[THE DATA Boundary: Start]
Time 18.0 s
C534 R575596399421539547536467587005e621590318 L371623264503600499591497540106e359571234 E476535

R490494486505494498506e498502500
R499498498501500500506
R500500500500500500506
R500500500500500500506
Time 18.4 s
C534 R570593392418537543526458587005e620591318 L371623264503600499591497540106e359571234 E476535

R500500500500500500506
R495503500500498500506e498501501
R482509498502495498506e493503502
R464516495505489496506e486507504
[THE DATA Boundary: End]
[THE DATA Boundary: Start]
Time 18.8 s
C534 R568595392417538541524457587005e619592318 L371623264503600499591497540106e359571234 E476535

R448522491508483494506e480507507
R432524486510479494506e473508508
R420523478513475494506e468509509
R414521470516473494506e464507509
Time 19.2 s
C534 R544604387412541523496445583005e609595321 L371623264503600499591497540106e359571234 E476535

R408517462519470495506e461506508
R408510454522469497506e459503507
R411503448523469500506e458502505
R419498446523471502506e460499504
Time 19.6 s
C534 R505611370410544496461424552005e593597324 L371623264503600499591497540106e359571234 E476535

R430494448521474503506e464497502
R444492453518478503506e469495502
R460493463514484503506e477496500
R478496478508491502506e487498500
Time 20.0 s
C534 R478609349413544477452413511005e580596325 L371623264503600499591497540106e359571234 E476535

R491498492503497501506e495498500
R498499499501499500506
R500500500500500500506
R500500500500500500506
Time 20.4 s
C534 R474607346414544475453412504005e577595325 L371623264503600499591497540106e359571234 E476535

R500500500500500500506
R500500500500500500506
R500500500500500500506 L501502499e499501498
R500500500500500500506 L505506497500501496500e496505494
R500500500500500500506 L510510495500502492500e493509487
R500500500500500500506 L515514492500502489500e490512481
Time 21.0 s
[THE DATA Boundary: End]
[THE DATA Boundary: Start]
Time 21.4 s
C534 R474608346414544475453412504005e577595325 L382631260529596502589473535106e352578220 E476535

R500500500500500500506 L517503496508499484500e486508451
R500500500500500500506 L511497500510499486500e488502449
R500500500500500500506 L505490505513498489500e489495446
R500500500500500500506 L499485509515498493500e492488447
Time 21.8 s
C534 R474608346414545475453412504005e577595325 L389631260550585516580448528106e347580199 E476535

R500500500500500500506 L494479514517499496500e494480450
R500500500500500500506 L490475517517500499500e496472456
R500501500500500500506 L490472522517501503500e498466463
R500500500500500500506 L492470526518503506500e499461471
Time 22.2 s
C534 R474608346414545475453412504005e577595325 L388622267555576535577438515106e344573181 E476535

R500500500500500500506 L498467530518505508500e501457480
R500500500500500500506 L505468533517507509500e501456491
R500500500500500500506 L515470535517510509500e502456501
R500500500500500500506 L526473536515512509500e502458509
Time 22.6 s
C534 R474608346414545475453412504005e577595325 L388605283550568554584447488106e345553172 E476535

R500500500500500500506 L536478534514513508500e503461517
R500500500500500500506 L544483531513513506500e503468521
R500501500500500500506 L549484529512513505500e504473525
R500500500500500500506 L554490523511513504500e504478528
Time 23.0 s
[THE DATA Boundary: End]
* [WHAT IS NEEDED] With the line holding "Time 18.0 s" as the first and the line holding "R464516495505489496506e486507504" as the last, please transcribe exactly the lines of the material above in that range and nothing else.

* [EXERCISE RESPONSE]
Time 18.0 s
C534 R575596399421539547536467587005e621590318 L371623264503600499591497540106e359571234 E476535

R490494486505494498506e498502500
R499498498501500500506
R500500500500500500506
R500500500500500500506
Time 18.4 s
C534 R570593392418537543526458587005e620591318 L371623264503600499591497540106e359571234 E476535

R500500500500500500506
R495503500500498500506e498501501
R482509498502495498506e493503502
R464516495505489496506e486507504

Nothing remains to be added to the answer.